= Willie Hulon =

Willie T. Hulon was the executive assistant director of the National Security Branch of the Federal Bureau of Investigation (FBI) until January 11, 2008. He was succeeded by Arthur M. Cummings, II.

== Early life ==

Hulon was born in Memphis, Tennessee and earned a Bachelor of Arts degree from Rhodes College, Memphis, Tennessee, in 1979. He served as an officer in the Memphis Police Department from 1980 until 1983.

== FBI career ==

Hulon began his career as an FBI special agent in September 1983. After graduating from the FBI Academy, he was assigned to the FBI Office in Mobile, Alabama and subsequently served in Chicago, Illinois and San Antonio, Texas. During those assignments he conducted drug, gang, domestic terrorism, and violent crime investigations. Hulon was promoted to supervisory special agent of the Violent Crimes and Major Offenders Squad in San Antonio in May 1991. While in San Antonio, he formed and supervised a multi-agency task force which received recognition from the United States Attorney General for the successful prosecution of a Texas prison gang. In March 1995, he was transferred to FBI Headquarters and served as a supervisory special agent in Violent Crimes/Fugitive Unit until February 1996. Following that assignment, Hulon was promoted to assistant inspector in the Inspection Division at FBI Headquarters.

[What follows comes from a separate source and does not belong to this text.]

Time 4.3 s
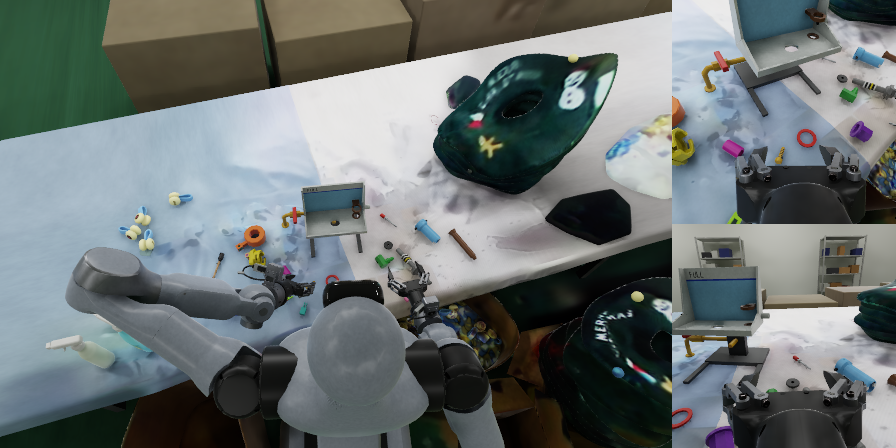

In June 1997, he was designated as chief of the Interstate Theft/Government Reservation crimes Unit at FBI Headquarters. In December 1997, Hulon was appointed as the assistant special agent in charge of the St. Louis Division. He was promoted to inspector, Office of Inspections, Inspection Division, FBI Headquarters, in December 2000. In July 2001, Hulon was designated chief inspector for the FBI. He was then appointed special agent in charge of the Detroit Office until returning to headquarters as deputy assistant director of the Counterterrorism Division.

Hulon was appointed by Director Mueller as the executive assistant director (EAD) of the National Security Branch (NSB) on June 19, 2006. He had previously served as acting EAD-NSB beginning on June 5, 2006. Prior to that, he was assistant director of the Counterterrorism Division (CTD), a position he had held since December 23, 2004. He also served as deputy assistant director of CTD beginning on April 16, 2004, before becoming the division's acting assistant director in November of that year.